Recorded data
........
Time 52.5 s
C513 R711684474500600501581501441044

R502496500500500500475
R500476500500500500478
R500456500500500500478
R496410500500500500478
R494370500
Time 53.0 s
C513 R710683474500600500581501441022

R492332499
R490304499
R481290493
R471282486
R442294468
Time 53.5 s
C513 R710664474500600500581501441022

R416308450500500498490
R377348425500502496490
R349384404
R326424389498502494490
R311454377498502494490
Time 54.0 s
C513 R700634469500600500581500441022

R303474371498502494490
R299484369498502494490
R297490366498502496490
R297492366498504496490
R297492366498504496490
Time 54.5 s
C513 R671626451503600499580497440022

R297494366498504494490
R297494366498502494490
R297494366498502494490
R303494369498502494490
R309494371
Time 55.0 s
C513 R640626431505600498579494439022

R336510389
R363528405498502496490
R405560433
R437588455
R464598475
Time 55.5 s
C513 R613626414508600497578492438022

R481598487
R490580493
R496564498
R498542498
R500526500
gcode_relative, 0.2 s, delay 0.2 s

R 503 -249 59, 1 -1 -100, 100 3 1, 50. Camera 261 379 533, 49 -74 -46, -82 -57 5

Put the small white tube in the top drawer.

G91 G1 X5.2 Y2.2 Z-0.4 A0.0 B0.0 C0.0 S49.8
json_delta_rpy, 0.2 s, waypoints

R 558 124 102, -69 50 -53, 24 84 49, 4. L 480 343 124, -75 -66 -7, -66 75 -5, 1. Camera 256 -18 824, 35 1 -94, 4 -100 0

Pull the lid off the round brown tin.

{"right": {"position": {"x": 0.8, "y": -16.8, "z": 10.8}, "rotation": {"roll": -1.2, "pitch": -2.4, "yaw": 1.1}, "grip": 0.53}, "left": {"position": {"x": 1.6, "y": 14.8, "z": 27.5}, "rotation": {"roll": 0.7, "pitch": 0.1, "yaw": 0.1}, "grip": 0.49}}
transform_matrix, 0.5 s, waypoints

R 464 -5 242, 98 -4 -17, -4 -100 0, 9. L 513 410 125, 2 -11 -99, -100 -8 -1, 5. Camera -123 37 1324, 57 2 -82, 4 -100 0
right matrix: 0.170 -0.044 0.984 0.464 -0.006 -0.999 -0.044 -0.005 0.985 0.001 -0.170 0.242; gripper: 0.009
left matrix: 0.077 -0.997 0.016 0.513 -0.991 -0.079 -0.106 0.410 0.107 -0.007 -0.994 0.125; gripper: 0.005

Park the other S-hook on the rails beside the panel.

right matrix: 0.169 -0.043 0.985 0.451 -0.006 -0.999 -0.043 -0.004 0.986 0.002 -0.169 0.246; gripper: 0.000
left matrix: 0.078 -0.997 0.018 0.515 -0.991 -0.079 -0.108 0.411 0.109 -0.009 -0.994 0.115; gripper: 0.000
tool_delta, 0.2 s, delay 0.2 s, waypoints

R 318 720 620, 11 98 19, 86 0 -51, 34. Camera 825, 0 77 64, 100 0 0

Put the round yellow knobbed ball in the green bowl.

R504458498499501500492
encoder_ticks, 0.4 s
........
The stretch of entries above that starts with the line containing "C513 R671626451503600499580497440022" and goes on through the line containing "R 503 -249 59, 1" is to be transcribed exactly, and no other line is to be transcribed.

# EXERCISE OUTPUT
C513 R671626451503600499580497440022

R297494366498504494490
R297494366498502494490
R297494366498502494490
R303494369498502494490
R309494371
Time 55.0 s
C513 R640626431505600498579494439022

R336510389
R363528405498502496490
R405560433
R437588455
R464598475
Time 55.5 s
C513 R613626414508600497578492438022

R481598487
R490580493
R496564498
R498542498
R500526500
gcode_relative, 0.2 s, delay 0.2 s

R 503 -249 59, 1 -1 -100, 100 3 1, 50. Camera 261 379 533, 49 -74 -46, -82 -57 5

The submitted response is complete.